Saturday, October 29, 2011

Steamed

When I recently read the obituary of songwriter Paul Leka, it was accurate, in a sense, to say that I felt pretty steamed.

What, that name doesn’t ring a bell? It wouldn’t have for me, either, except that the full New York Times headline read “Paul Leka, a Songwriter of ‘Na Na Hey Hey,’ Dies at 68.”

If that song title isn’t familiar to you, chances are you haven’t been inside a sports stadium in a very long time.

The full name of the tune is “Na Na Hey Hey (Kiss Him Goodbye).” It was a number-one hit on the pop charts in 1969 despite—or probably because of—its repetitious banality. Fully half of its four-minute running time consists solely of the title words being chanted over and over, to an equally droning musical accompaniment. It’s sort of like the even-longer “na-na-na-na” ending of “Hey Jude,” except without those great Paul McCartney screams, the imprimatur of The Beatles, or—most importantly—the memorable lyrics preceding it. Whereas “Hey Jude” famously and inspirationally urges John Lennon’s then-young son Julian, and by extension all of us, to “take a sad song and make it better," “Na Na Hey Hey” in its initial two minutes is just a guy’s plea for the girl he likes to dump her boyfriend.

“Na Na Hey Hey” is a stupid song, but one that nevertheless appealed to my musical sensibilities when I was 11 years old. Not because of its boy-girl dynamics, as I wouldn’t yet date for another, oh, never mind how many years, but thanks to that oddly mesmerizing if seemingly endless chorus.
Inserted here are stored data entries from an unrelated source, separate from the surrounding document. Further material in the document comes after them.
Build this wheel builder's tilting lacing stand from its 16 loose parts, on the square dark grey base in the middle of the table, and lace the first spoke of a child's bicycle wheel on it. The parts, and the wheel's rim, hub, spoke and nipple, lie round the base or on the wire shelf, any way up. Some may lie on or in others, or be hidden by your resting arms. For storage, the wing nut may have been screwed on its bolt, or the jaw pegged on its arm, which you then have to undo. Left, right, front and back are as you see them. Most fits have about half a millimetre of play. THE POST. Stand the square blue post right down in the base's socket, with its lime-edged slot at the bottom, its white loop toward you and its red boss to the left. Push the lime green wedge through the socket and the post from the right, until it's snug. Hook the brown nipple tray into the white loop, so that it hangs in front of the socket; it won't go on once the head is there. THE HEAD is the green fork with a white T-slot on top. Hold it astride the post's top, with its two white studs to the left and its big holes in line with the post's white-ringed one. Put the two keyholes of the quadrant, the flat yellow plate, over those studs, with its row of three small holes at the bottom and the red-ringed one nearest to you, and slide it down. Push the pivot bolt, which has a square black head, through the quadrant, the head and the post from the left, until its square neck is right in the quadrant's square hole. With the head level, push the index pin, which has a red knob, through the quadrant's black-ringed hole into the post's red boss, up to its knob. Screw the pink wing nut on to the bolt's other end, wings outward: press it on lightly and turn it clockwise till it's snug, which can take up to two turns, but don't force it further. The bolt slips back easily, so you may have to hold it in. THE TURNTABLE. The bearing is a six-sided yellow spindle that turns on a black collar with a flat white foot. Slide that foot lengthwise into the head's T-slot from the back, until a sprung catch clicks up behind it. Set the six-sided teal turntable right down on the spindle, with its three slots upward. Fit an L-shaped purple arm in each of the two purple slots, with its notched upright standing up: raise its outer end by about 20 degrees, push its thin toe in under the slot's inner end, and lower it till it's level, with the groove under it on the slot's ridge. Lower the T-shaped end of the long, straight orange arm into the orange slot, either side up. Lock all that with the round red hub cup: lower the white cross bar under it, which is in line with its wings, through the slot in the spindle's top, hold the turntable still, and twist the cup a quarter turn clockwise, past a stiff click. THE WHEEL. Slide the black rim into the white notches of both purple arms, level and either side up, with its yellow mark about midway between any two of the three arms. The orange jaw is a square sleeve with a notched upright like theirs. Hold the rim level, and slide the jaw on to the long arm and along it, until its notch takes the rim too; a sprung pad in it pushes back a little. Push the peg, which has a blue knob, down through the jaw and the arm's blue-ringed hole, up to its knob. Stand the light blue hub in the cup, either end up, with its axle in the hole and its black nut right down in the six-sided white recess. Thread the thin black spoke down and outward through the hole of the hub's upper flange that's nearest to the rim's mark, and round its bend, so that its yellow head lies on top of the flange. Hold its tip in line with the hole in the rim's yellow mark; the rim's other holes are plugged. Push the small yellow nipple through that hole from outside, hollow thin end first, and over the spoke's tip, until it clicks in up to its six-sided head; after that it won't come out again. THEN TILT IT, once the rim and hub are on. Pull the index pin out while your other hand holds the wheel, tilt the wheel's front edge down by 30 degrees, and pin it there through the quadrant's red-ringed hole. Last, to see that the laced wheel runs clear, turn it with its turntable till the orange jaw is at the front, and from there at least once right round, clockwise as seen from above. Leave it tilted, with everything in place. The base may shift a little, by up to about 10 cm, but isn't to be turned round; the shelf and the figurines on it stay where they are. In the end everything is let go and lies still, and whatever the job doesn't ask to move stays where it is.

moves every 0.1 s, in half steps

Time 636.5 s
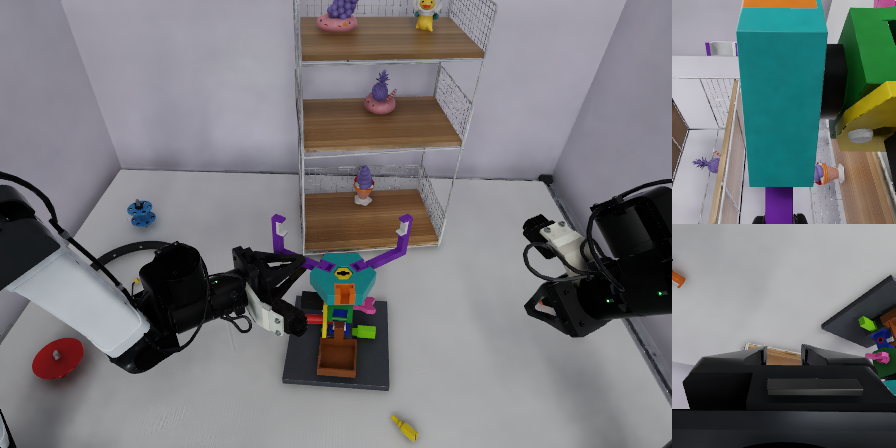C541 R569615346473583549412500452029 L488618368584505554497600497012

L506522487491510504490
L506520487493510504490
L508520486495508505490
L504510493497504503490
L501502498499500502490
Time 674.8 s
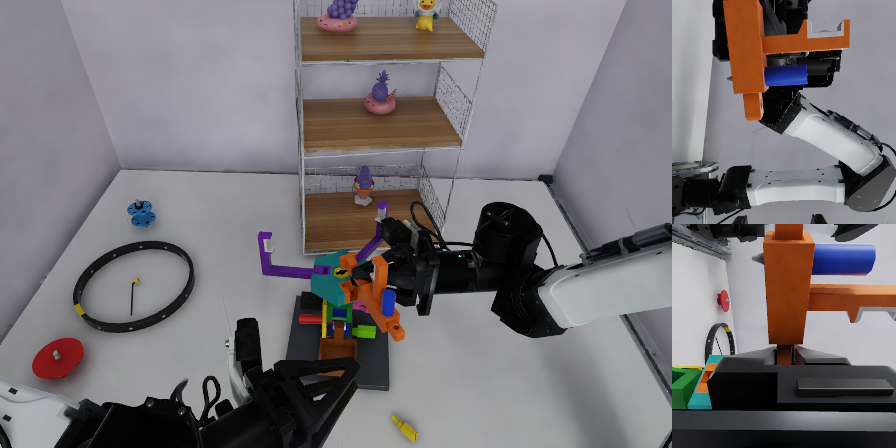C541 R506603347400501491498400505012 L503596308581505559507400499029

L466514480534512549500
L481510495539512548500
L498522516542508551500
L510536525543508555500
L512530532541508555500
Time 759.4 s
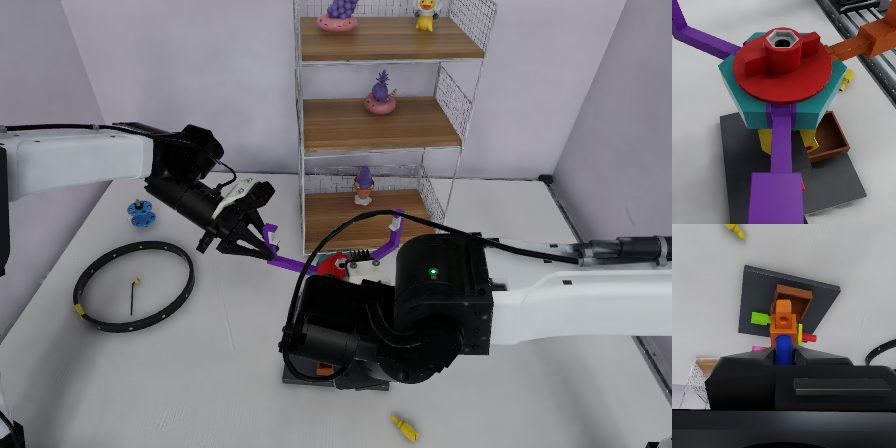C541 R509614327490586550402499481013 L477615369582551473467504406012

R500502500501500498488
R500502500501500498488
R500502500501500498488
I bought the single and pretty much wore it out over the course of the next few months.

But then I was done with it. And so was the rest of the world, until 1977, when—according to Leka’s obit—the organist for the Chicago White Sox employed the chorus as a taunt whenever the opposing team’s players struck out or when one of its pitchers was removed. Crowds who previously might have shouted “Sit down!” or “Sox rule!” at the departing opponent found it infinitely more satisfying to elongate their derision by singing “Na na na na/Na na na na/Hey hey hey/Goodbye!”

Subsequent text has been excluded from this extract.